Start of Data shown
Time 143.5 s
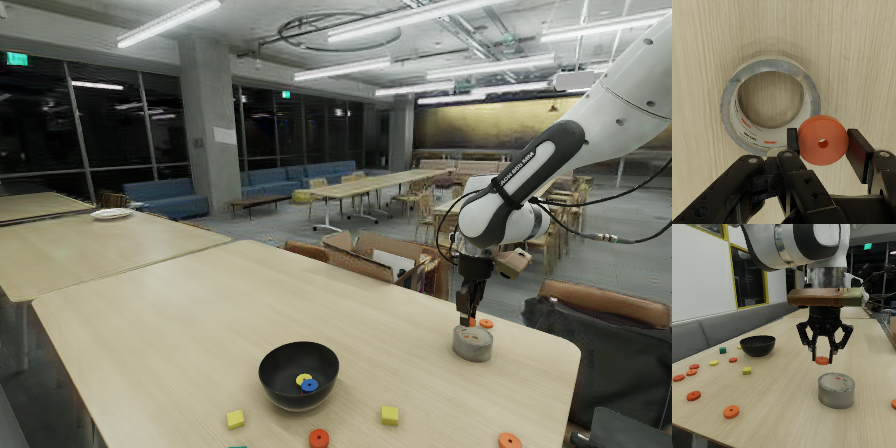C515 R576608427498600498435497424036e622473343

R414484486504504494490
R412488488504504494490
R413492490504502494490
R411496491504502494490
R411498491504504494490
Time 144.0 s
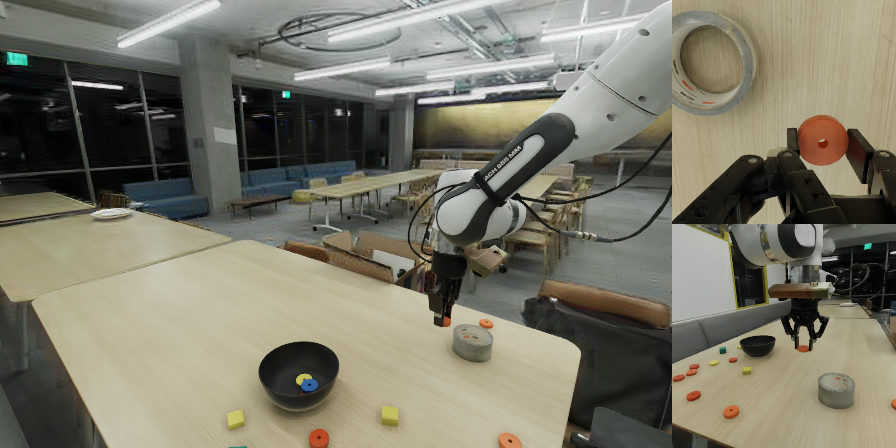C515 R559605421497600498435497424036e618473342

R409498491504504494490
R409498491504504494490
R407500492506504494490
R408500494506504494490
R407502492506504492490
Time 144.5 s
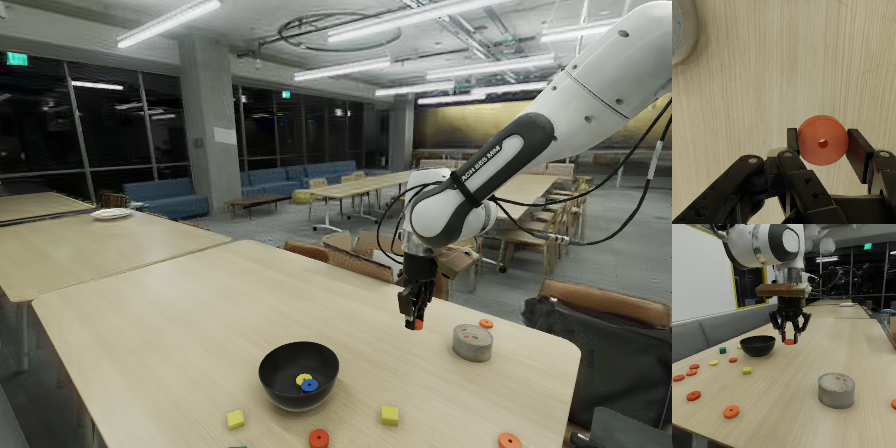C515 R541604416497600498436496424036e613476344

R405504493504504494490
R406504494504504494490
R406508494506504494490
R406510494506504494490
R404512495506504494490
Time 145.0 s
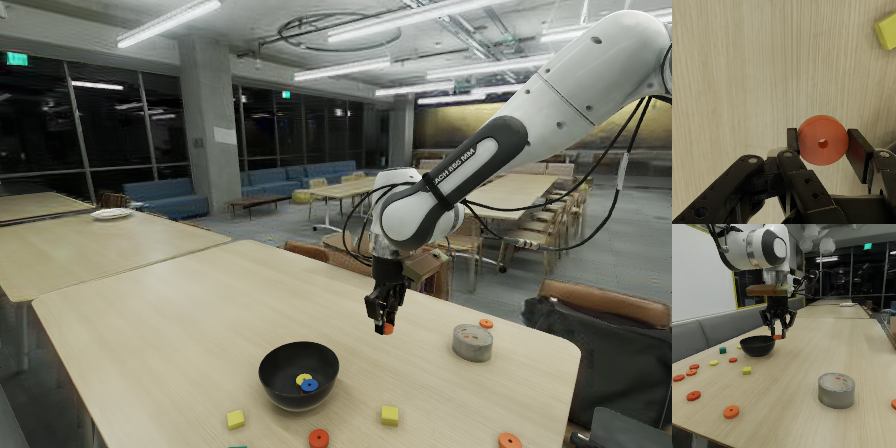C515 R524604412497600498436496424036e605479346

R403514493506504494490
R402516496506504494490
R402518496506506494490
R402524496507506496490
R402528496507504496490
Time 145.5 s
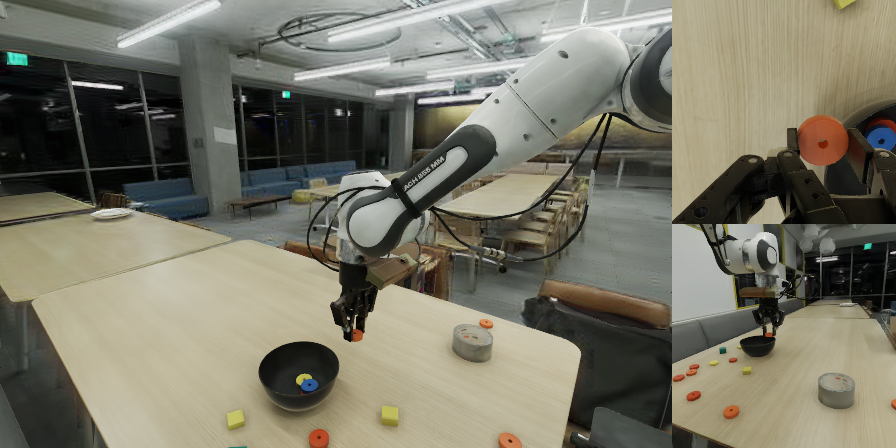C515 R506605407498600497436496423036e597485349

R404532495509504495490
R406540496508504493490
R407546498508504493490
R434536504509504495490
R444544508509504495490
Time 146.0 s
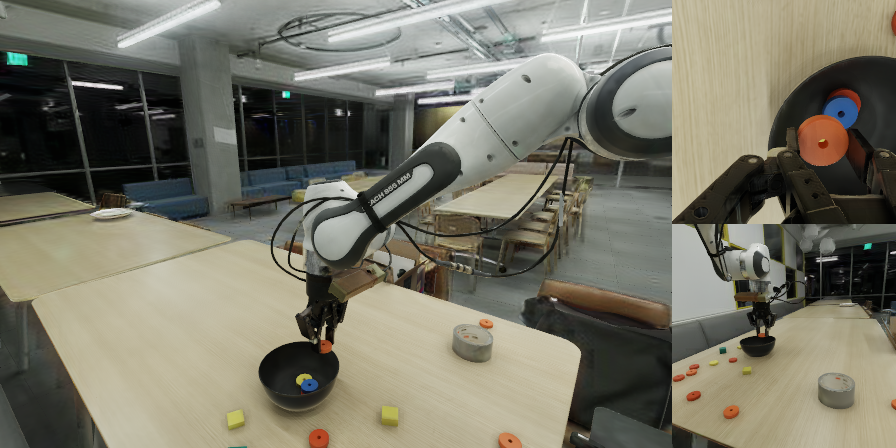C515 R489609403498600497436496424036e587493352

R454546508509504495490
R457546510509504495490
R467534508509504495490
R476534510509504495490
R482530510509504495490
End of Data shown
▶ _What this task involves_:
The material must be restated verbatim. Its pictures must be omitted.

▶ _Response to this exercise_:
Time 143.5 s
C515 R576608427498600498435497424036e622473343

R414484486504504494490
R412488488504504494490
R413492490504502494490
R411496491504502494490
R411498491504504494490
Time 144.0 s
C515 R559605421497600498435497424036e618473342

R409498491504504494490
R409498491504504494490
R407500492506504494490
R408500494506504494490
R407502492506504492490
Time 144.5 s
C515 R541604416497600498436496424036e613476344

R405504493504504494490
R406504494504504494490
R406508494506504494490
R406510494506504494490
R404512495506504494490
Time 145.0 s
C515 R524604412497600498436496424036e605479346

R403514493506504494490
R402516496506504494490
R402518496506506494490
R402524496507506496490
R402528496507504496490
Time 145.5 s
C515 R506605407498600497436496423036e597485349

R404532495509504495490
R406540496508504493490
R407546498508504493490
R434536504509504495490
R444544508509504495490
Time 146.0 s
C515 R489609403498600497436496424036e587493352

R454546508509504495490
R457546510509504495490
R467534508509504495490
R476534510509504495490
R482530510509504495490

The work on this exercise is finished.